While the study’s results are compelling, they come with their share of limitations. For instance, the design of the brain imaging study meant that researchers could not compare their findings against a baseline of brain activity without the task, potentially overlooking how individual differences in dopamine levels might influence adaptability. Furthermore, the complexity of human behavior and brain chemistry means that dopamine is not the only player in this adaptive process. Future research could benefit from exploring how other neurotransmitters interact with dopamine and contribute to our ability to learn and adjust to new information.
The journey to fully understand the human brain’s adaptability is far from over. Future studies could explore how different levels of dopamine affect decision-making in various contexts, perhaps by incorporating tasks that simulate more complex real-life scenarios or by using pharmacological methods to alter dopamine levels directly. Another promising direction is to examine the role of dopamine in populations with neurological conditions that affect decision-making and learning, providing insights that could inform new therapeutic approaches.

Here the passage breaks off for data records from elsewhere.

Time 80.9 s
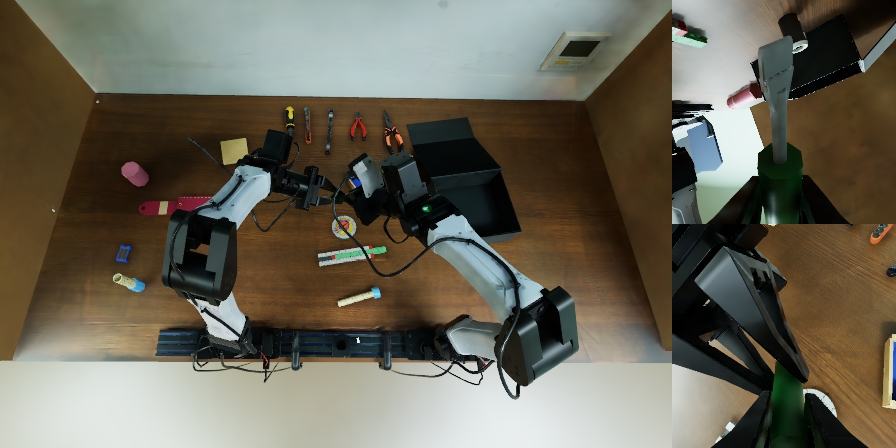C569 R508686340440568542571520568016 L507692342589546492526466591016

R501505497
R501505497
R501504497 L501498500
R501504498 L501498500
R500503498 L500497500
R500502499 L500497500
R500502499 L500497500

“The study was conducted with healthy young adults,” Grill noted. “The long-term goal is to adapt the paradigm to investigate dopamine release during different behaviors in neurological and psychiatric disorders with abnormal dopamine signaling such as Parkinson’s disease and schizophrenia.”
The study, “Dopamine release in human associative striatum during reversal learning,” was authored by Filip Grill, Marc Guitart-Masip, Jarkko Johansson, Lars Stiernman, Jan Axelsson, Lars Nyberg, and Anna Rieckmann.